KYC due diligence checks place enormous time and cost burdens on banks and other financial institutions, and those burdens are only growing as a result of recent updates made to EU anti-money laundering laws.
At the moment, financial institutions have to perform KYC independently, and upload the validated information and documents to their central registry where the digitalised data is stored and tagged to a unique identification number for each client.
An inter-bank KYC blockchain-based registry has the potential to remove the duplication of effort concerning KYC checks. Decentralised, centralised and hybrid blockchains are being investigated as potential solutions by banks, but most projects are largely still at proof of concept stage.
Benefits of a blockchain-based solution
An inter-bank KYC blockchain-based registry could enable encrypted updates to client details to be distributed to all banks in near real-time. This is one of the major benefits that such a system would provide.
The KYC ledger would provide a historical record of all documents shared and compliance activities undertaken for each client. This would form the evidence to be provided to the regulators.
Further important characteristics of KYC are digital identities and digital signatures. Digital identity tokens could be used to store relevant information about the customer such as addresses, account details, or any such identification information which could be used during AML/transaction monitoring, thus increasing accuracy.
However, there are already working non-blockchain-based digital signature and digital identification solutions in the market today which are used for signing contracts. It is therefore arguable whether a blockchain solution would provide any additional benefit in this respect.
There are a number of other perceived benefits of a KYC blockchain solution, however few are tried and tested.
For the consumer, there is the promise of enhanced customer experience through only having to submit documentation once, as well as increased security of their data. For banks, a cross-industry solution offers the potential to reduce operational costs as a result of not having to duplicate KYC processes. The opportunity to share fraudulent transaction details increasing network legitimacy and, for the regulator, a continuous and transparent audit trail of all transactions, are further potential benefits.
Practical questions remain unanswered
There are a number of questions yet to be answered about how an inter-bank KYC blockchain-based registry would work in practice, including, most importantly, what type of blockchain framework would be most appropriate.
One option might be to have a distributed, decentralised central KYC registry accessible and updated by all network participants.
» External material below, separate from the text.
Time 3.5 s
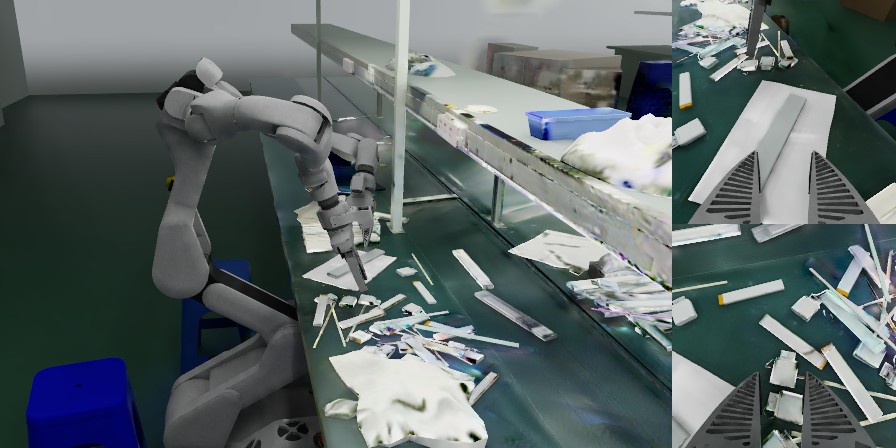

Another option might be for a distributed, centralised blockchain to operate where a single or multiple trusted authorities update the KYC data that all the network participants rely upon.
A hybrid blockchain could also be envisaged where a combination of corporate and other stakeholders update and verify KYC data with varied permissions. However, it is not entirely clear how this use case would evolve.
The limitations of third party verifications is a barrier to adoption
There are also clear limitations concerning an inter-bank KYC blockchain proposition. In practice, there would have to be consensus amongst all bank participants with regard to the standard of KYC carried out.
In reality, would Bank A rely solely on Bank B's KYC checks of a particular investor, individual or business, without verifying the results for themselves? Would Bank C rely on Bank D's historical data with complete confidence? It is unlikely in our view.
Blockchains, in their most basic form, are simply databases and the information recorded on them can only be as good as the source that verified the data in the first place, particularly with regard to distributed centralised blockchains which would probably be the most appropriate blockchain format for this KYC proposition. That means total reliance on a third party. It seems doubtful that any bank would take on this risk.
Overall, a blockchain-based KYC registry is an interesting concept still in its infancy. However, because banks are unlikely to take on the risk of relying on third party data it undermines the potential use case for a blockchain-based KYC registry proposition in the banking sector.
Charlie Clarence-Smith is a specialist in blockchain technology and regulation at Pinsent Masons, the law firm behind Out-Law.com.